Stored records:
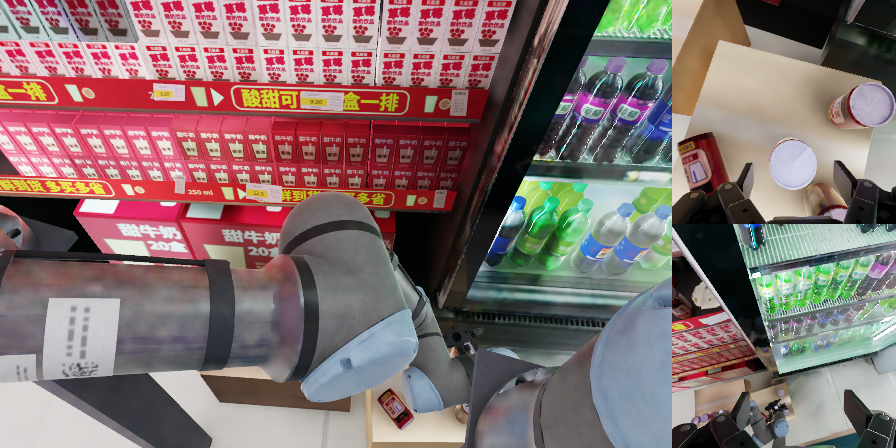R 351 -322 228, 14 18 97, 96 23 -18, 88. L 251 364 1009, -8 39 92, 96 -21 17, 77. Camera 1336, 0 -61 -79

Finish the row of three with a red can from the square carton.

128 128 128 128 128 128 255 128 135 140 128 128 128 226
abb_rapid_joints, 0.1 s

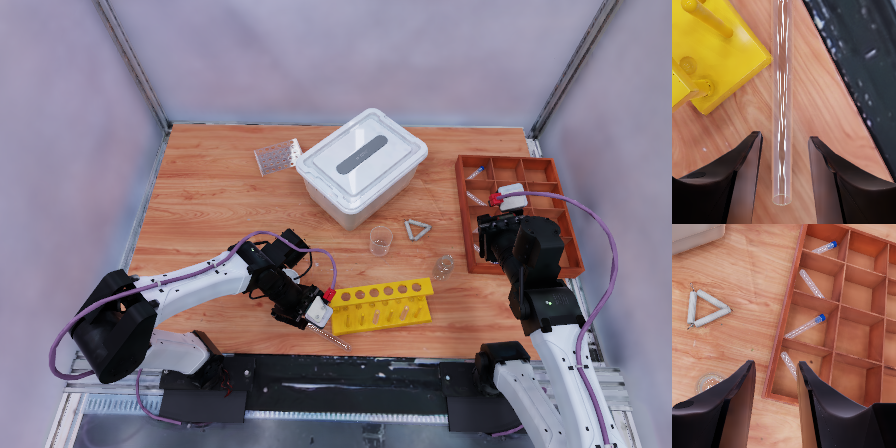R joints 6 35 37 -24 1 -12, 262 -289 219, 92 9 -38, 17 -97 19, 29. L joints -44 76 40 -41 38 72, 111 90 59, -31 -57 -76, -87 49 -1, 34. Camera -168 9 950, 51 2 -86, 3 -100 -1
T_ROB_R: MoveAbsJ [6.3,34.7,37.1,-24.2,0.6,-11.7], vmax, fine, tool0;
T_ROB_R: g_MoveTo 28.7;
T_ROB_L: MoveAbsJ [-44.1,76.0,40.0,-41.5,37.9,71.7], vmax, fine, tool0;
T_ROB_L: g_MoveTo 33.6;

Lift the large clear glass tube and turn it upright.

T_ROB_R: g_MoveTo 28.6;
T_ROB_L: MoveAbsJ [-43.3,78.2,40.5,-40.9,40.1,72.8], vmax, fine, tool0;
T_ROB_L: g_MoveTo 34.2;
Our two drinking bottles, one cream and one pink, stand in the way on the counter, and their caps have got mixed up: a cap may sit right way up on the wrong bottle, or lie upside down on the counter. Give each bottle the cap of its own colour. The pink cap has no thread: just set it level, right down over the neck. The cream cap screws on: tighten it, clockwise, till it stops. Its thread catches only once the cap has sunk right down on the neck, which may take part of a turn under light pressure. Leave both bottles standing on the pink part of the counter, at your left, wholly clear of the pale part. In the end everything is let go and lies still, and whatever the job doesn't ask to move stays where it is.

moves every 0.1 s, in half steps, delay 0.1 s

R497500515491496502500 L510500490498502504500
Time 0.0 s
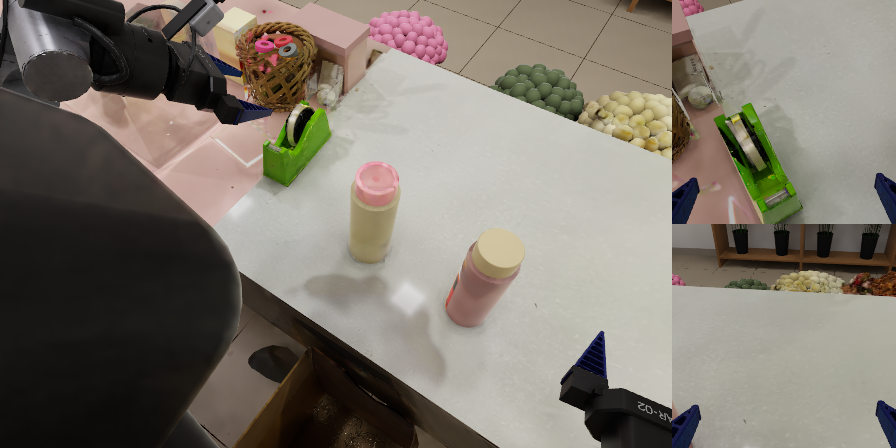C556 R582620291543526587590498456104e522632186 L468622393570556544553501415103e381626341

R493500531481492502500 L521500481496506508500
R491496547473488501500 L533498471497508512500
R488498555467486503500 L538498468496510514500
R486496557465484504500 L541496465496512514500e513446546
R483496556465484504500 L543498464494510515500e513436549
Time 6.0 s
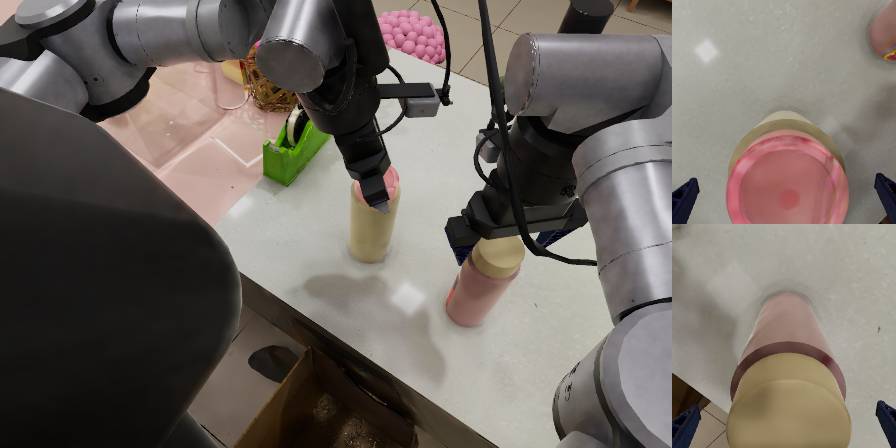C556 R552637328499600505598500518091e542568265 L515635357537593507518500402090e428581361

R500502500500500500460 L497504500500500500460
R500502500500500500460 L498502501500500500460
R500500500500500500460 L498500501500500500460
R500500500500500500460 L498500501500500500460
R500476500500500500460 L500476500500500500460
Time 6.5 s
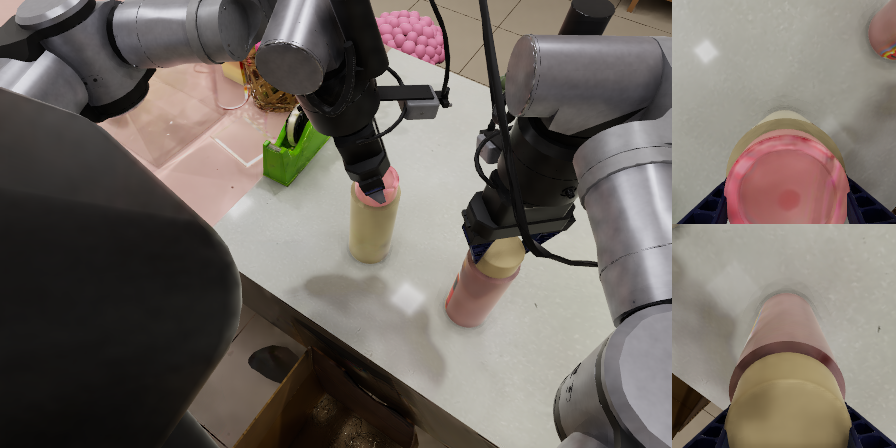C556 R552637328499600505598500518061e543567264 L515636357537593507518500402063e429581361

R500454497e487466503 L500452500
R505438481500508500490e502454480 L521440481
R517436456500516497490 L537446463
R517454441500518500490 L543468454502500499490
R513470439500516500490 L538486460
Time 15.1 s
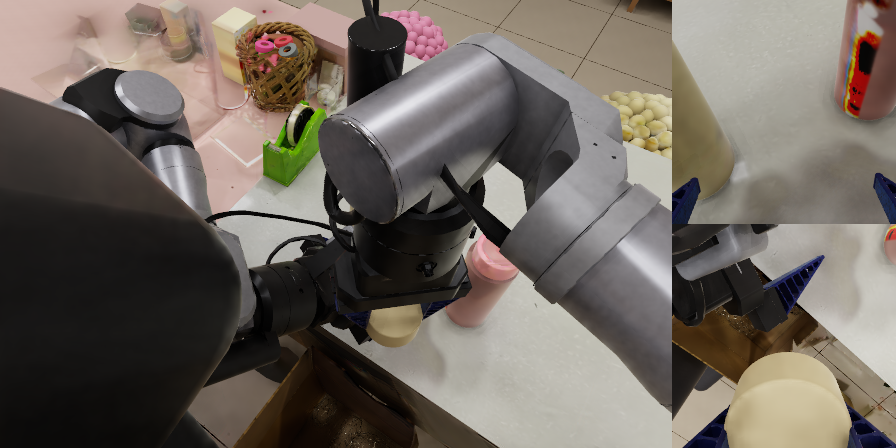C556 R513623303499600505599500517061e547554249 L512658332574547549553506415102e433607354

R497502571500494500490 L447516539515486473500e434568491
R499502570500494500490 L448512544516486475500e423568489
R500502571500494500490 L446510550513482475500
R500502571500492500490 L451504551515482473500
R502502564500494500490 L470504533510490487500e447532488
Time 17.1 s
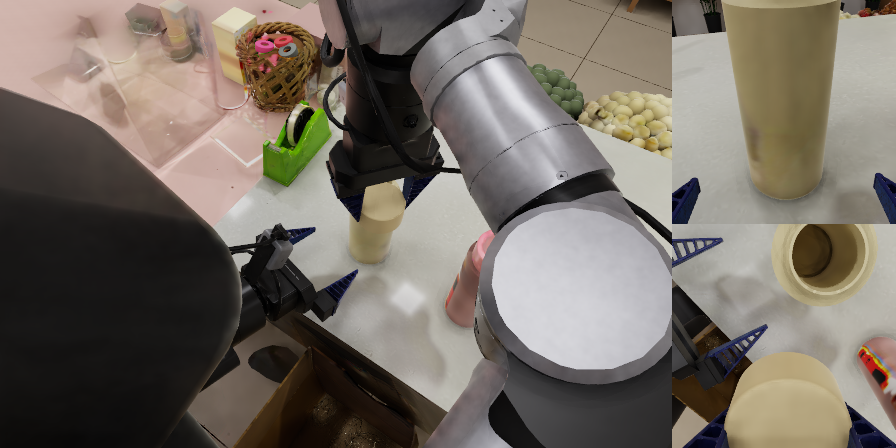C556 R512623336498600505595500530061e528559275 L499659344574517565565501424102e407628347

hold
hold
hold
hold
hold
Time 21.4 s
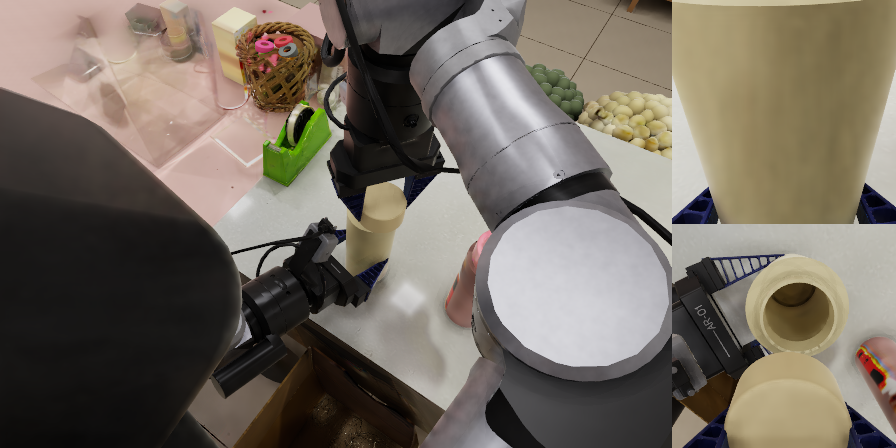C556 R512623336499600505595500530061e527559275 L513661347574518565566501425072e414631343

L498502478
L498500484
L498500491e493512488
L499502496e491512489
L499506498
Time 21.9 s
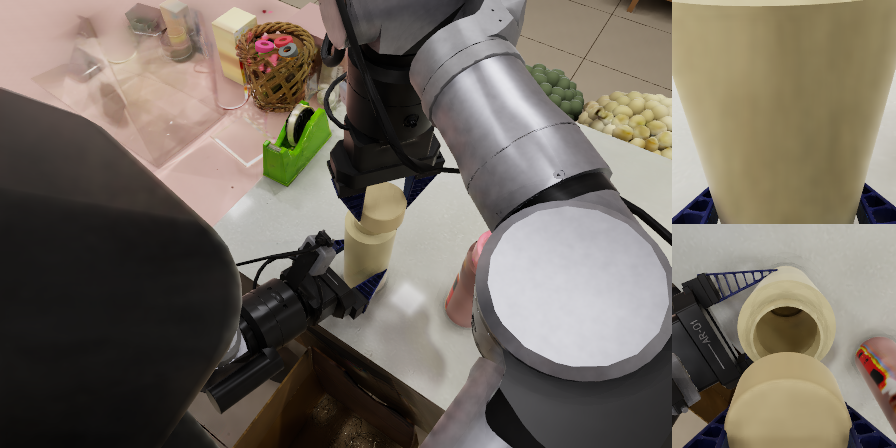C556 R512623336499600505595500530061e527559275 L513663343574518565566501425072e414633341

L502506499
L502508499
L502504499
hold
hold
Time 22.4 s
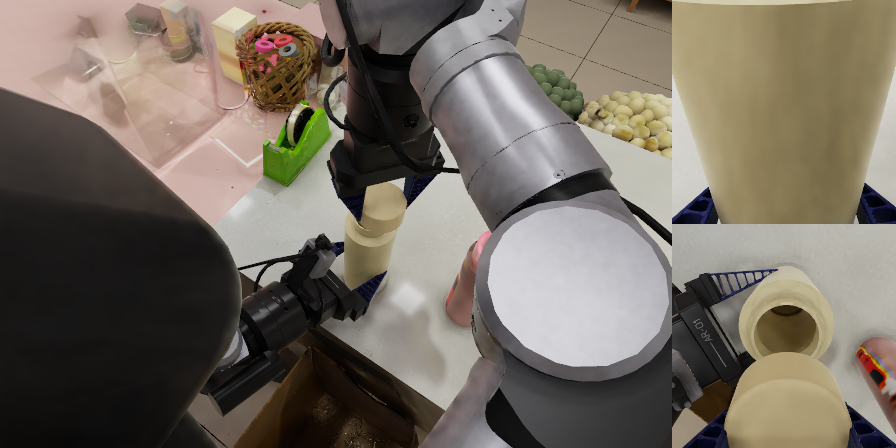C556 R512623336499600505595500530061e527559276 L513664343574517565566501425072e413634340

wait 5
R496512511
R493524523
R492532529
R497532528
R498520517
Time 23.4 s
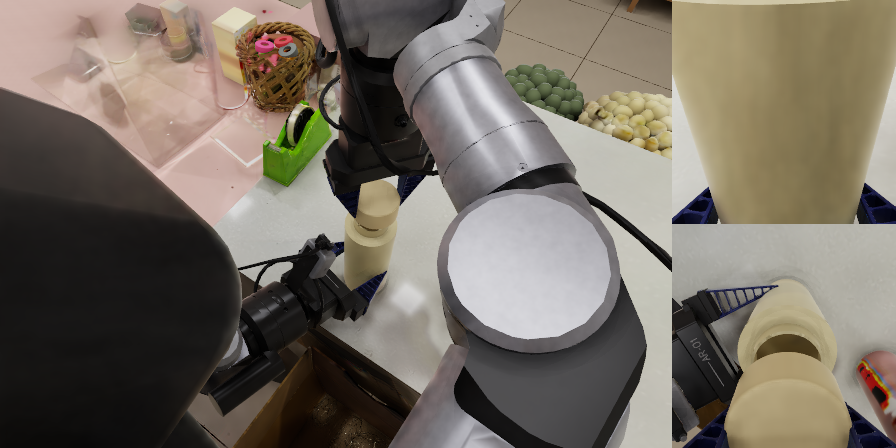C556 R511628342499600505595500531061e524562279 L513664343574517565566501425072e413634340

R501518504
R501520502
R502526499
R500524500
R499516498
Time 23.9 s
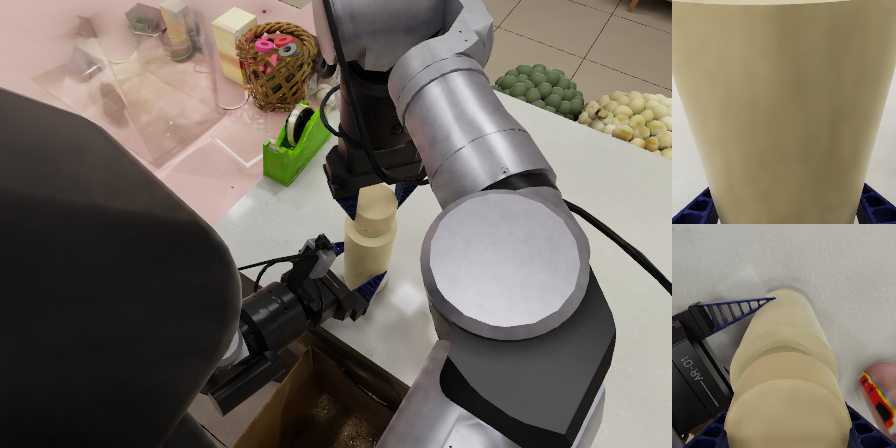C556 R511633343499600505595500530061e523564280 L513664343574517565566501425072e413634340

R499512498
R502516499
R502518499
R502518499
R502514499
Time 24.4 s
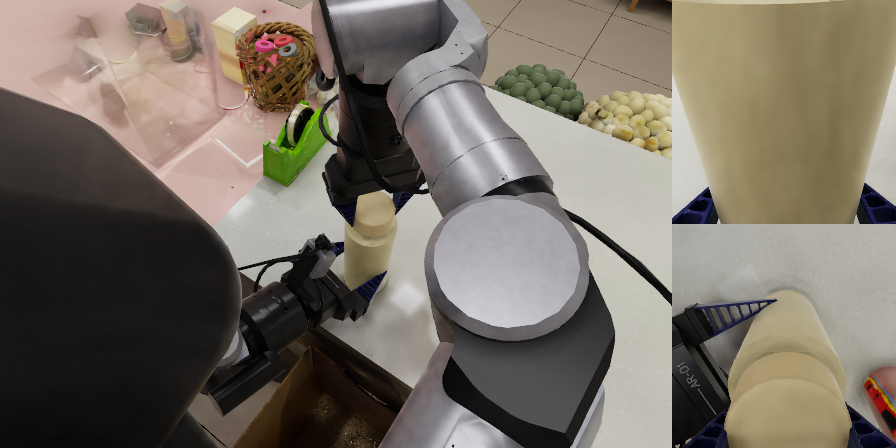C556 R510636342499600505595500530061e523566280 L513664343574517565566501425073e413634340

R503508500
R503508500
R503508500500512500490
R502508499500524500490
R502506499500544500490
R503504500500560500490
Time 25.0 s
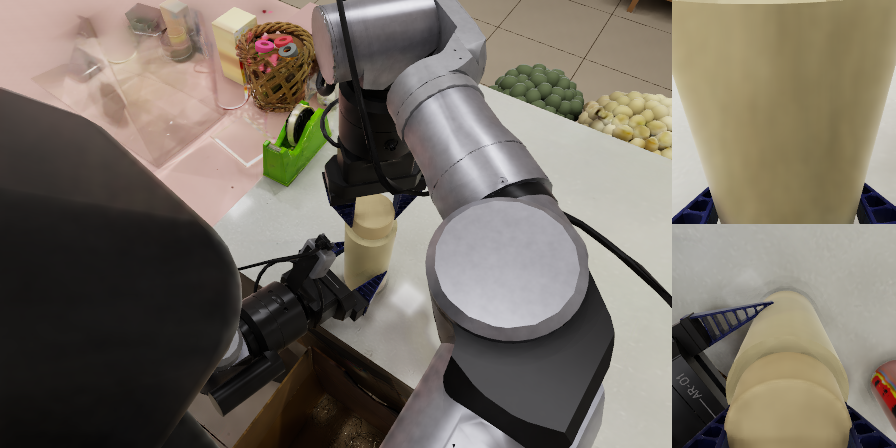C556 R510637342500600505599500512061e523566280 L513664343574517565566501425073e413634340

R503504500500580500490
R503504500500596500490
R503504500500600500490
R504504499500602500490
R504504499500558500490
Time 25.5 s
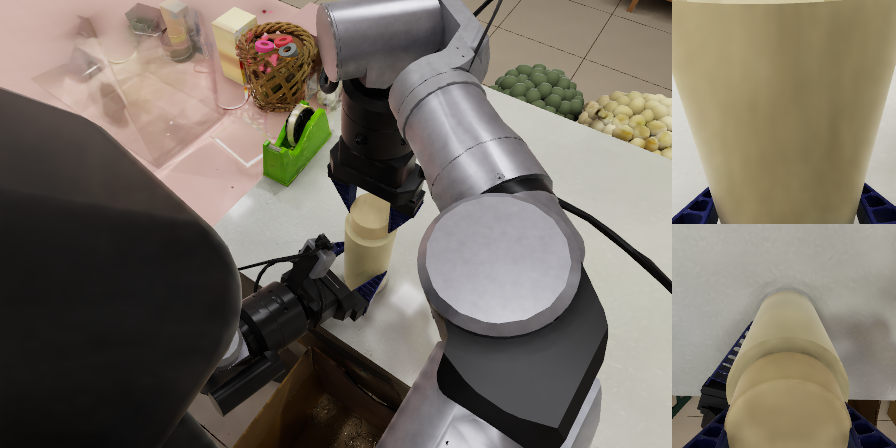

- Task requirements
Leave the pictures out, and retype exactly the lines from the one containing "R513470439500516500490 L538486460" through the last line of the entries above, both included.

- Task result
R513470439500516500490 L538486460
Time 15.1 s
C556 R513623303499600505599500517061e547554249 L512658332574547549553506415102e433607354

R497502571500494500490 L447516539515486473500e434568491
R499502570500494500490 L448512544516486475500e423568489
R500502571500494500490 L446510550513482475500
R500502571500492500490 L451504551515482473500
R502502564500494500490 L470504533510490487500e447532488
Time 17.1 s
C556 R512623336498600505595500530061e528559275 L499659344574517565565501424102e407628347

hold
hold
hold
hold
hold
Time 21.4 s
C556 R512623336499600505595500530061e527559275 L513661347574518565566501425072e414631343

L498502478
L498500484
L498500491e493512488
L499502496e491512489
L499506498
Time 21.9 s
C556 R512623336499600505595500530061e527559275 L513663343574518565566501425072e414633341

L502506499
L502508499
L502504499
hold
hold
Time 22.4 s
C556 R512623336499600505595500530061e527559276 L513664343574517565566501425072e413634340

wait 5
R496512511
R493524523
R492532529
R497532528
R498520517
Time 23.4 s
C556 R511628342499600505595500531061e524562279 L513664343574517565566501425072e413634340

R501518504
R501520502
R502526499
R500524500
R499516498
Time 23.9 s
C556 R511633343499600505595500530061e523564280 L513664343574517565566501425072e413634340

R499512498
R502516499
R502518499
R502518499
R502514499
Time 24.4 s
C556 R510636342499600505595500530061e523566280 L513664343574517565566501425073e413634340

R503508500
R503508500
R503508500500512500490
R502508499500524500490
R502506499500544500490
R503504500500560500490
Time 25.0 s
C556 R510637342500600505599500512061e523566280 L513664343574517565566501425073e413634340

R503504500500580500490
R503504500500596500490
R503504500500600500490
R504504499500602500490
R504504499500558500490
Time 25.5 s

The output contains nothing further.